Marvell Technology Inc. on September 24, 2025, received board approval for a $5 billion share buyback program. This includes a $1 billion Accelerated Share Repurchase (ASR), which will take effect the next day. The company had already repurchased $300 million worth of shares this quarter. CEO Matt Murphy stated that this move reflects strong confidence in the company’s business prospects and the value of its shares.
Company Overview: Marvell Technology Inc.
Marvell Technology Inc. is a leading semiconductor company specializing in data infrastructure solutions. The company’s product range includes networking, storage, processing, and connectivity chips. Marvell aims to provide high-performance solutions for data centers, cloud, and AI infrastructure.
Marvell’s Position in the AI-Chip Market
Marvell aims to capture 20% market share in custom AI processors by 2028, compared to less than 5% in 2023. The company estimates the total addressable market (TAM) for AI chips could reach $94 billion by 2028. Additionally, Marvell estimates a $55 billion TAM for its custom AI chips, up from $6.6 billion in 2023. For the data center semiconductor market—including switching, interconnect, storage, and custom compute chips—the TAM is projected to reach $94 billion by 2028. Marvell targets a 20% market share across both segments.

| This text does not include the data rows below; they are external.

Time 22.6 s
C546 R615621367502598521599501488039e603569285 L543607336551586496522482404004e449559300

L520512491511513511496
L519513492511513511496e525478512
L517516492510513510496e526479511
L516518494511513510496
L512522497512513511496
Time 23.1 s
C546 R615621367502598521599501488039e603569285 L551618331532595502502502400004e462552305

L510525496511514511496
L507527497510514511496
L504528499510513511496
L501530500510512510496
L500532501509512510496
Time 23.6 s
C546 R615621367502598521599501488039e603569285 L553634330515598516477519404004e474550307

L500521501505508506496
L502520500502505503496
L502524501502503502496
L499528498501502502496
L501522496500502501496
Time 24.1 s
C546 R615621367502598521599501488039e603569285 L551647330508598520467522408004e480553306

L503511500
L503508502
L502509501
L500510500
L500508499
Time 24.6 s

Economic Impact: Effect of the Share Buyback
The buyback is likely to increase earnings per share (EPS) as the number of shares available in the market decreases. Moreover, this move boosts investor confidence, which may lead to price stability and potential share appreciation. The company has already repurchased $300 million in shares this quarter, and under the ASR agreement, it plans to repurchase an additional $1 billion in shares starting the next day.
Competitive Perspective: Marvell’s Position
Marvell’s key competitors, such as Nvidia and AMD, are also active in the AI chip space. However, Marvell has established significant partnerships for its custom AI processors, including with Amazon, which strengthens its competitive position. The company aims for a 20% market share in custom AI processors by 2028, compared to less than 5% in 2023.
Benefits and Advice for Investors
Benefits:
- Share repurchases reduce the number of shares in circulation, potentially increasing EPS.
- Opportunities for short-term and long-term gains for investors.
- Expected stability and growth in the company’s stock.
Caution:
- Consult a financial advisor before buying shares.
- Market volatility and risks always remain.